And people might be listening, they're like, "Well, I don't have time to cook because of this, that and the other." Or, "I don't have time to get enough sleep." And it's not about being perfect with your healthy habits, it's just trying to move in the right direction with all those healthy habits. So if it can't be optimal, which it can't always be optimal, that's just life. It doesn't work that way. What are things that you can do to be aware of what you're trading and to make it as best as you can with what you have?


Karina Inkster: Oh, that's such a good point. I think what you said about moving in the right direction and not being perfect, it reminds me of a quote I saw the other day, which is, "Consistently good is infinitely better than inconsistently perfect." So it's like there's all these diet plans and workout plans and what have you, where the expectation is you're 100% adhering to this thing or you're doing it wrong. And that'll happen maybe for 10% of the time. I mean, just realistically. So yeah, inconsistently perfect is not the goal, is basically what you're saying.


Sonya Looney: Yeah, I mean I think the goal, and this is something I talk about a lot, I think the goal should be showing up. And showing up might look different depending on how you're feeling. If you're exhausted, showing up might be a very basic thing. If you're at your peak performance, showing up might look different of what that looks like, but showing up takes away the pressure of it needs to be perfect or not at all. So showing up for yourself from a dietary standpoint, it might not mean cooking this amazing meal. It might mean just eating beans and rice and throwing some salsa on top, or just the most basic thing. Or maybe for sports, like as a cyclist, we spend a lot of hours on a bike and some people will think, "Well, I only have an hour. It's not even worth doing it." But it's like, no, show up and do an hour.

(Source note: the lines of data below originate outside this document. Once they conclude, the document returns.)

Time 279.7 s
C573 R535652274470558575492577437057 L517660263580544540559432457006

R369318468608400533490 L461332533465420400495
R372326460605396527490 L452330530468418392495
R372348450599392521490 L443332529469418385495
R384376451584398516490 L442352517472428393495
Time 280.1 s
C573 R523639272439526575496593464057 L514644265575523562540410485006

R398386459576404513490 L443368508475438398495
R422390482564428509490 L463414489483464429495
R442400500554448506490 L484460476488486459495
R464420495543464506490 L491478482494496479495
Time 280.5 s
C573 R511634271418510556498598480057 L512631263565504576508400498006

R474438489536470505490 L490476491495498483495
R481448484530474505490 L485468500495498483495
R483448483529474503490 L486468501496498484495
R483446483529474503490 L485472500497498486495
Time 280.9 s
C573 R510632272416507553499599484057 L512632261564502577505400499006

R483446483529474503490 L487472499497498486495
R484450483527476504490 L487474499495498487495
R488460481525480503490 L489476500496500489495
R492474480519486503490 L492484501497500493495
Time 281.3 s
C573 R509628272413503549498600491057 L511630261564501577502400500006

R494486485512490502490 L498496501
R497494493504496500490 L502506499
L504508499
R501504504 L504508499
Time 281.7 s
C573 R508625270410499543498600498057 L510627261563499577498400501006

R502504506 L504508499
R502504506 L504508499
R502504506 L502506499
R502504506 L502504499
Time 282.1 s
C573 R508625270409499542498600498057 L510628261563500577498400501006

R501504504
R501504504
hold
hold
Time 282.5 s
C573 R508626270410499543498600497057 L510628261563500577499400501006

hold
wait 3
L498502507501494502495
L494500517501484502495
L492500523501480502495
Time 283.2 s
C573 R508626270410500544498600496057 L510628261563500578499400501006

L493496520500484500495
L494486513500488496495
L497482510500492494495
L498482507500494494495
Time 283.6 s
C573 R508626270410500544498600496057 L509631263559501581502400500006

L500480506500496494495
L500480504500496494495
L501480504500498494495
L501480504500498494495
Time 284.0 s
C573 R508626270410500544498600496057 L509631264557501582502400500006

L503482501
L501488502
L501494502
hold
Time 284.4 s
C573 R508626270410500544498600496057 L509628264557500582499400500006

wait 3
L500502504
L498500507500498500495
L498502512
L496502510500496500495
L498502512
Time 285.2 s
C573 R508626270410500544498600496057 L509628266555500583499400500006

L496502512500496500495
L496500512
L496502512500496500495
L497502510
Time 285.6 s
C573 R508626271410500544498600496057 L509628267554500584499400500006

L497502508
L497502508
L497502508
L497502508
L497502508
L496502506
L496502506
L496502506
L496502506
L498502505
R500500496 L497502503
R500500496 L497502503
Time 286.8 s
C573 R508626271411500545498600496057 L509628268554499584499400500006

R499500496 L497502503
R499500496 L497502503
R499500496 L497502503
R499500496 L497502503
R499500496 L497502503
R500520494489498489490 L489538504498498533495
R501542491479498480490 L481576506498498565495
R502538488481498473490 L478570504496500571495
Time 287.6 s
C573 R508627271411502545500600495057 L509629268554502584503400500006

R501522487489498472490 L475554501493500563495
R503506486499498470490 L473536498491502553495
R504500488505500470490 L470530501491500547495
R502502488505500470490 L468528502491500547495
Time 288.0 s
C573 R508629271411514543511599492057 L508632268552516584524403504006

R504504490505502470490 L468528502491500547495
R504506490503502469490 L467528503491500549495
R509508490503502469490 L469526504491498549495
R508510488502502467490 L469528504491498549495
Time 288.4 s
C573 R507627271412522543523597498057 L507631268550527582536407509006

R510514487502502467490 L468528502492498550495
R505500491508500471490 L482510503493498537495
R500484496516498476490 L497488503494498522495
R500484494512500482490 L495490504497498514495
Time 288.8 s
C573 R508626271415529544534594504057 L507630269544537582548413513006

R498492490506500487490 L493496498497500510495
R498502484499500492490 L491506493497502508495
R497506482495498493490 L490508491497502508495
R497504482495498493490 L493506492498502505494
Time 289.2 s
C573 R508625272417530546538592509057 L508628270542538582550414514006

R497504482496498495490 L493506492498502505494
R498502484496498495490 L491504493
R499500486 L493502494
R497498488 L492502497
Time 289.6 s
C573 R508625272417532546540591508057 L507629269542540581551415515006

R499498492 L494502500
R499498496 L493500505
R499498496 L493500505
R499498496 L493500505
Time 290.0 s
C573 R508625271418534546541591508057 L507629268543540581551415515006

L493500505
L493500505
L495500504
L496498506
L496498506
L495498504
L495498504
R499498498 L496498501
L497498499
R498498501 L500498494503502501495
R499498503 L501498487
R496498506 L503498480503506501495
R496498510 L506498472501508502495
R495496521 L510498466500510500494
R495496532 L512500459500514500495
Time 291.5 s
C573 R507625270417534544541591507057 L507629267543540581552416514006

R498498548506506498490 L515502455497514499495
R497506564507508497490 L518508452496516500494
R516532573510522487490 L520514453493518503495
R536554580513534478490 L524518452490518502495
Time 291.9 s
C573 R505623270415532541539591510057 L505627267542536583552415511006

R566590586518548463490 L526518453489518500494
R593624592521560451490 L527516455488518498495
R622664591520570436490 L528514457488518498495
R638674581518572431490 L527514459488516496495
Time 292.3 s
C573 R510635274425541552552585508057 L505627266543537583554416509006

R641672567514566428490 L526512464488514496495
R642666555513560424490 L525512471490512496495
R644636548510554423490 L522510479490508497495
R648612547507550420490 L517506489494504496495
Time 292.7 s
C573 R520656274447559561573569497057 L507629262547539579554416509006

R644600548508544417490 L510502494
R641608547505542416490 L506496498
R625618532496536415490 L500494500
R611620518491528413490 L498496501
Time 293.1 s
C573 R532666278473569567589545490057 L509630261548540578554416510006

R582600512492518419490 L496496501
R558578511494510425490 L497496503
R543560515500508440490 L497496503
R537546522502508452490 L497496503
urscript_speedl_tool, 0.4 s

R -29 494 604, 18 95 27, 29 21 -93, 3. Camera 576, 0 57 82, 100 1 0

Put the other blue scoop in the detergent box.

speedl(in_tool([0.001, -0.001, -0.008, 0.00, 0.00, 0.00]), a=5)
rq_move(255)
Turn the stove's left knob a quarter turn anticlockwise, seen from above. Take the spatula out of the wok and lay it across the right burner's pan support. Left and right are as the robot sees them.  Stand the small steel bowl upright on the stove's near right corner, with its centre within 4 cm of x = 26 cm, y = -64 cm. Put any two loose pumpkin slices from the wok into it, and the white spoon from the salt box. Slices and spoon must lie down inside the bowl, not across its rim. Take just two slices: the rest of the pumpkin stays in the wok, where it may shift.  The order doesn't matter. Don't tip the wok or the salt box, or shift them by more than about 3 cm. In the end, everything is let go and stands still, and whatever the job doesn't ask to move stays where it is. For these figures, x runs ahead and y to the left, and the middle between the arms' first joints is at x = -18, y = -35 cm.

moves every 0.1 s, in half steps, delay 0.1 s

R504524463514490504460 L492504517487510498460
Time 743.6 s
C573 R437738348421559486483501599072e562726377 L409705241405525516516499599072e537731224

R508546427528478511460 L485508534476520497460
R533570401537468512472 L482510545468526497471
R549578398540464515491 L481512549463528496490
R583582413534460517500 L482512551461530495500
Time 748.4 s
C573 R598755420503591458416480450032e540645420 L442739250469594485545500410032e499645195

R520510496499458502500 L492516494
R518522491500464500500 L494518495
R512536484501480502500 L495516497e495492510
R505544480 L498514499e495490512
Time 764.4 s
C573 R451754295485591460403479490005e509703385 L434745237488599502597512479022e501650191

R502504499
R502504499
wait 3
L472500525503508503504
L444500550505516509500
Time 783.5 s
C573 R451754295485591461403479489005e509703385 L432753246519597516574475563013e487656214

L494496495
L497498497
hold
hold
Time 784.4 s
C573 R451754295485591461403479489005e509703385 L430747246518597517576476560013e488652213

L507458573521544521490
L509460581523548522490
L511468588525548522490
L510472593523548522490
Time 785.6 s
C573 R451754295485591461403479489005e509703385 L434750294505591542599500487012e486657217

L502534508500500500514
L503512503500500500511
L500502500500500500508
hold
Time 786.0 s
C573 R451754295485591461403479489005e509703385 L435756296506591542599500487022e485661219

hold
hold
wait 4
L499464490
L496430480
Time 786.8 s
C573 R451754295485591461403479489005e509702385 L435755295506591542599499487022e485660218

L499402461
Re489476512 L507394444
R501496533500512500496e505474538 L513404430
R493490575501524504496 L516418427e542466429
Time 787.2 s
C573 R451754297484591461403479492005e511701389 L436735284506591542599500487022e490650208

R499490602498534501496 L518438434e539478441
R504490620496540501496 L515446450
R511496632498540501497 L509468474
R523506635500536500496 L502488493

So what does showing up look like to you and how can you make that your goal? Instead of thinking all or none, it has to be this perfect thing that's going to be the best possible or not at all.


Karina Inkster: A hundred percent. We always say in our coaching business, always something. Instead of all or nothing, it's always something. Doesn't have to be perfect, doesn't have to be anything crazy, but always something. So you always feel like you're moving forward.


Sonya Looney: And there's a compound effect of that too.


Karina Inkster: Absolutely. Well, this goes nicely into another topic we were going to touch on, which is your idea that people think there's something special about humans who achieve big things. So there's this idea that people who achieve extraordinary things are just extraordinary people, but really these high performers, if that's what you want to call them, they're normal humans with really extraordinary habits. And I love this because I'm a little nerdy about habits and things like atomic habits like James Clear's book. So what's your concept here around extraordinary habits?


Sonya Looney: Yeah, I mean it comes back to that showing up piece. So being consistent and not giving up. A lot of the top performers, they just failed more than everybody else and didn't give up. I mean, there is an ability piece for sure, and I tend to discount the ability piece a little bit and I tend to over-index on the hard work piece because I think that people give up too soon, or like we were just talking about, they're not consistent enough. And this just dovetails into what exactly we were just talking about of what do you need to do to show up, what do you need to do to make sure that you keep working towards that thing, and how do you also take that rest when you need it?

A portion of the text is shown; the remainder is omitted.